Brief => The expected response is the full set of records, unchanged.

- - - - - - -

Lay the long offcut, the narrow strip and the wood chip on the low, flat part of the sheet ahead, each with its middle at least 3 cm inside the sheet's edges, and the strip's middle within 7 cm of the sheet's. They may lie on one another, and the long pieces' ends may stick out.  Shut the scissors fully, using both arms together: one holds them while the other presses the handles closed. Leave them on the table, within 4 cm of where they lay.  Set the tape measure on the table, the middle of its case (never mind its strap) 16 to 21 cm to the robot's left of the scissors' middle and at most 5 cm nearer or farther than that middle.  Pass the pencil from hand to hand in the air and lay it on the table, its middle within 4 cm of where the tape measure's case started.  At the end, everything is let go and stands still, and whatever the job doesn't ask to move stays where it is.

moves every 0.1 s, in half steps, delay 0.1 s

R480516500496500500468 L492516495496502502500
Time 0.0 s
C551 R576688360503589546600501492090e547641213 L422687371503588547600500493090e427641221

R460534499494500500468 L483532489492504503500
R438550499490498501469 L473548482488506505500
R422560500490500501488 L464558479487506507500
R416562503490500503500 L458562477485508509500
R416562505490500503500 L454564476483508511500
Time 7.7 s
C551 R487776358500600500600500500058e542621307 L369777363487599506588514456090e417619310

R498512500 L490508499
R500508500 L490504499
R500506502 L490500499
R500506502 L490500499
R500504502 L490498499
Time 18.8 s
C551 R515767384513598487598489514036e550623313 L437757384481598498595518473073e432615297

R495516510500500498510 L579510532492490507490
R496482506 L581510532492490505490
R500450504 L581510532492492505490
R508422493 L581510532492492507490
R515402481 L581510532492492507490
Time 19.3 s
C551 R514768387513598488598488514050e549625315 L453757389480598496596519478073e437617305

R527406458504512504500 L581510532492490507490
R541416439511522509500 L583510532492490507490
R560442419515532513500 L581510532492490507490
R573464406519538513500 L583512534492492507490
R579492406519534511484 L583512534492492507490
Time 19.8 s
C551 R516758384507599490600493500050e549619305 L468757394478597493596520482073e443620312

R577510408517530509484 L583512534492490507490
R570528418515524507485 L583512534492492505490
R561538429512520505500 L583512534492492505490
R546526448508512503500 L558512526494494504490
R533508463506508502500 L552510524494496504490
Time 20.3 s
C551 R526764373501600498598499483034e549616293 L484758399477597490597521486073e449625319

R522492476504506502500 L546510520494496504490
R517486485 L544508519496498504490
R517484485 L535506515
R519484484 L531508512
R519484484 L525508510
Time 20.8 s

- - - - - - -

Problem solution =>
Lay the long offcut, the narrow strip and the wood chip on the low, flat part of the sheet ahead, each with its middle at least 3 cm inside the sheet's edges, and the strip's middle within 7 cm of the sheet's. They may lie on one another, and the long pieces' ends may stick out.  Shut the scissors fully, using both arms together: one holds them while the other presses the handles closed. Leave them on the table, within 4 cm of where they lay.  Set the tape measure on the table, the middle of its case (never mind its strap) 16 to 21 cm to the robot's left of the scissors' middle and at most 5 cm nearer or farther than that middle.  Pass the pencil from hand to hand in the air and lay it on the table, its middle within 4 cm of where the tape measure's case started.  At the end, everything is let go and stands still, and whatever the job doesn't ask to move stays where it is.

moves every 0.1 s, in half steps, delay 0.1 s

R480516500496500500468 L492516495496502502500
Time 0.0 s
C551 R576688360503589546600501492090e547641213 L422687371503588547600500493090e427641221

R460534499494500500468 L483532489492504503500
R438550499490498501469 L473548482488506505500
R422560500490500501488 L464558479487506507500
R416562503490500503500 L458562477485508509500
R416562505490500503500 L454564476483508511500
Time 7.7 s
C551 R487776358500600500600500500058e542621307 L369777363487599506588514456090e417619310

R498512500 L490508499
R500508500 L490504499
R500506502 L490500499
R500506502 L490500499
R500504502 L490498499
Time 18.8 s
C551 R515767384513598487598489514036e550623313 L437757384481598498595518473073e432615297

R495516510500500498510 L579510532492490507490
R496482506 L581510532492490505490
R500450504 L581510532492492505490
R508422493 L581510532492492507490
R515402481 L581510532492492507490
Time 19.3 s
C551 R514768387513598488598488514050e549625315 L453757389480598496596519478073e437617305

R527406458504512504500 L581510532492490507490
R541416439511522509500 L583510532492490507490
R560442419515532513500 L581510532492490507490
R573464406519538513500 L583512534492492507490
R579492406519534511484 L583512534492492507490
Time 19.8 s
C551 R516758384507599490600493500050e549619305 L468757394478597493596520482073e443620312

R577510408517530509484 L583512534492490507490
R570528418515524507485 L583512534492492505490
R561538429512520505500 L583512534492492505490
R546526448508512503500 L558512526494494504490
R533508463506508502500 L552510524494496504490
Time 20.3 s
C551 R526764373501600498598499483034e549616293 L484758399477597490597521486073e449625319

R522492476504506502500 L546510520494496504490
R517486485 L544508519496498504490
R517484485 L535506515
R519484484 L531508512
R519484484 L525508510
Time 20.8 s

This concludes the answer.